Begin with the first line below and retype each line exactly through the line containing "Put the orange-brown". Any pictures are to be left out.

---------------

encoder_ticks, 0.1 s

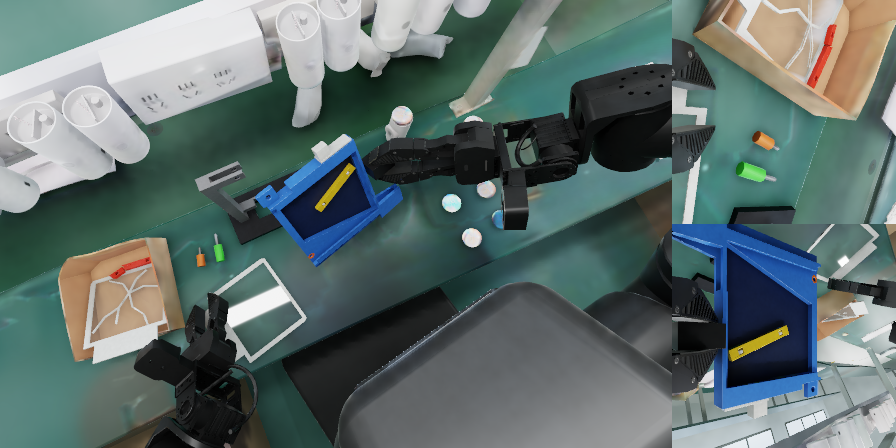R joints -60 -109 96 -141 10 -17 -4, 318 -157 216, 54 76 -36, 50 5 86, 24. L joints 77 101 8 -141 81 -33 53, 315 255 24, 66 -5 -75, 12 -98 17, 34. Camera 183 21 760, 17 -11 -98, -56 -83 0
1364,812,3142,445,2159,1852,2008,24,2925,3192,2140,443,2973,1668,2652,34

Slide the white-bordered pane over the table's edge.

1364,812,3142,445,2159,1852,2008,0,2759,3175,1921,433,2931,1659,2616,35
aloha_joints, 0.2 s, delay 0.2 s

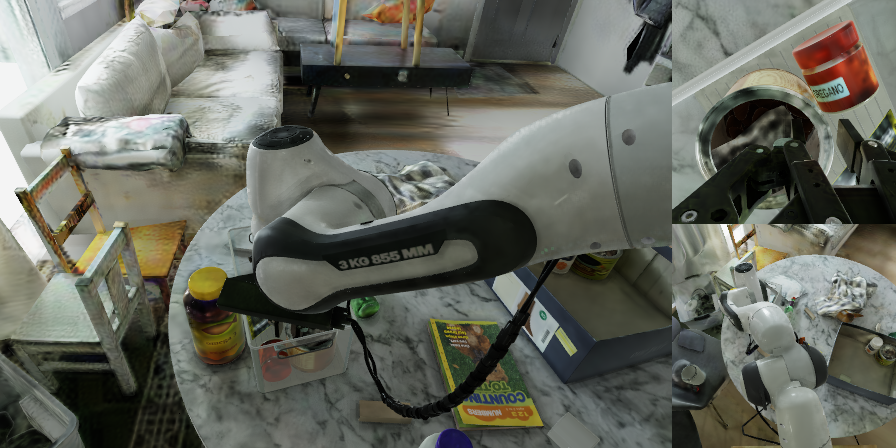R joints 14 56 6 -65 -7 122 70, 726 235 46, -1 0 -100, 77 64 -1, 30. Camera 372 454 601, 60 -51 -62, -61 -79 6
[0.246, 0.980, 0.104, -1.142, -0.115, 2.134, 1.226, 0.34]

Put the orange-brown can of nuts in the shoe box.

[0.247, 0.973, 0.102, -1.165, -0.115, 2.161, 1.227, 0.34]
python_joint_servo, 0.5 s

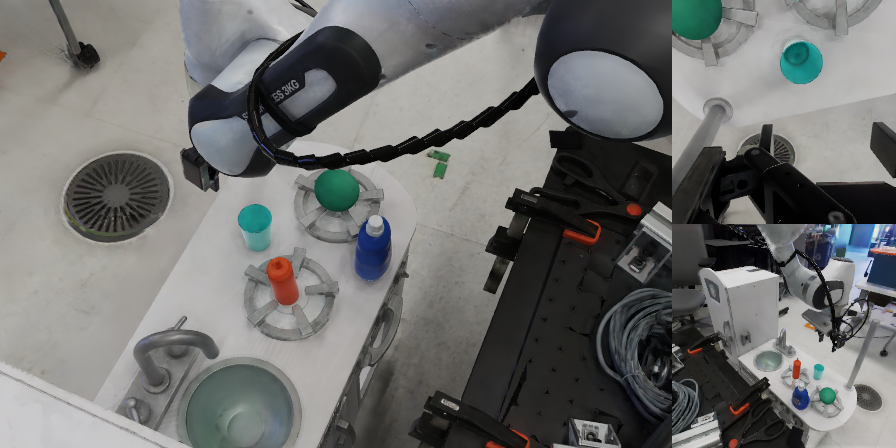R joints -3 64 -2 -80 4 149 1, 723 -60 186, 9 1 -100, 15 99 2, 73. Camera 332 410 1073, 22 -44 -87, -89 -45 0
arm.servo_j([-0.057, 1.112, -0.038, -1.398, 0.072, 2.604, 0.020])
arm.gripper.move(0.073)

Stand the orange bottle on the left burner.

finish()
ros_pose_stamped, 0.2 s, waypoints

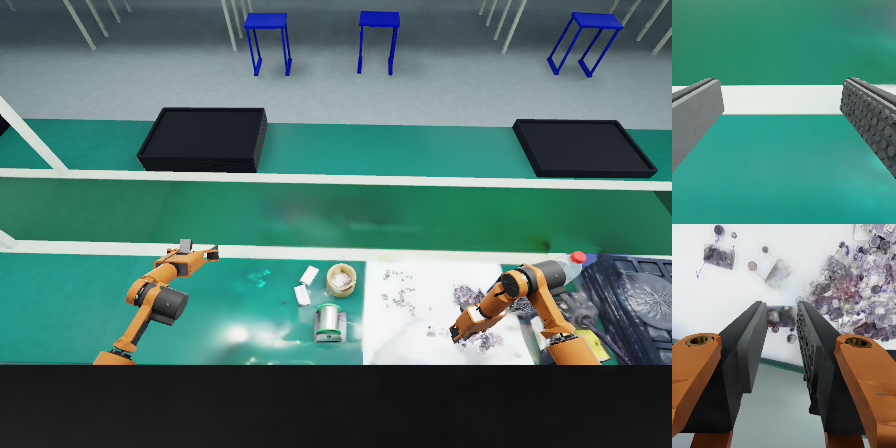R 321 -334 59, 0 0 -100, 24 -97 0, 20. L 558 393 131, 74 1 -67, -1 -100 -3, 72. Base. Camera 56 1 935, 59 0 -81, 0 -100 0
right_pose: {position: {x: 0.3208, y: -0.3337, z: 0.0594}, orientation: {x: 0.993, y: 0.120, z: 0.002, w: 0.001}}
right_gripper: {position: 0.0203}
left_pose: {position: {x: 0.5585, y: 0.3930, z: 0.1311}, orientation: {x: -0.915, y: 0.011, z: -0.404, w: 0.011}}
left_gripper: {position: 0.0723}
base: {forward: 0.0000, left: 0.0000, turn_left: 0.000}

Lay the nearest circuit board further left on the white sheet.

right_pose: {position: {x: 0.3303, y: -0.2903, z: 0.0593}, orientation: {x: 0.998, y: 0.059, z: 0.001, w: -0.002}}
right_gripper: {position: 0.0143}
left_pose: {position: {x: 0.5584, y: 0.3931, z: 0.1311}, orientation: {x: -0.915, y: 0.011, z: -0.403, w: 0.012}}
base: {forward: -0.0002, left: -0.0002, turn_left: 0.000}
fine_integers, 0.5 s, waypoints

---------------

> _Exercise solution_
encoder_ticks, 0.1 s

R joints -60 -109 96 -141 10 -17 -4, 318 -157 216, 54 76 -36, 50 5 86, 24. L joints 77 101 8 -141 81 -33 53, 315 255 24, 66 -5 -75, 12 -98 17, 34. Camera 183 21 760, 17 -11 -98, -56 -83 0
1364,812,3142,445,2159,1852,2008,24,2925,3192,2140,443,2973,1668,2652,34

Slide the white-bordered pane over the table's edge.

1364,812,3142,445,2159,1852,2008,0,2759,3175,1921,433,2931,1659,2616,35
aloha_joints, 0.2 s, delay 0.2 s

R joints 14 56 6 -65 -7 122 70, 726 235 46, -1 0 -100, 77 64 -1, 30. Camera 372 454 601, 60 -51 -62, -61 -79 6
[0.246, 0.980, 0.104, -1.142, -0.115, 2.134, 1.226, 0.34]

Put the orange-brown can of nuts in the shoe box.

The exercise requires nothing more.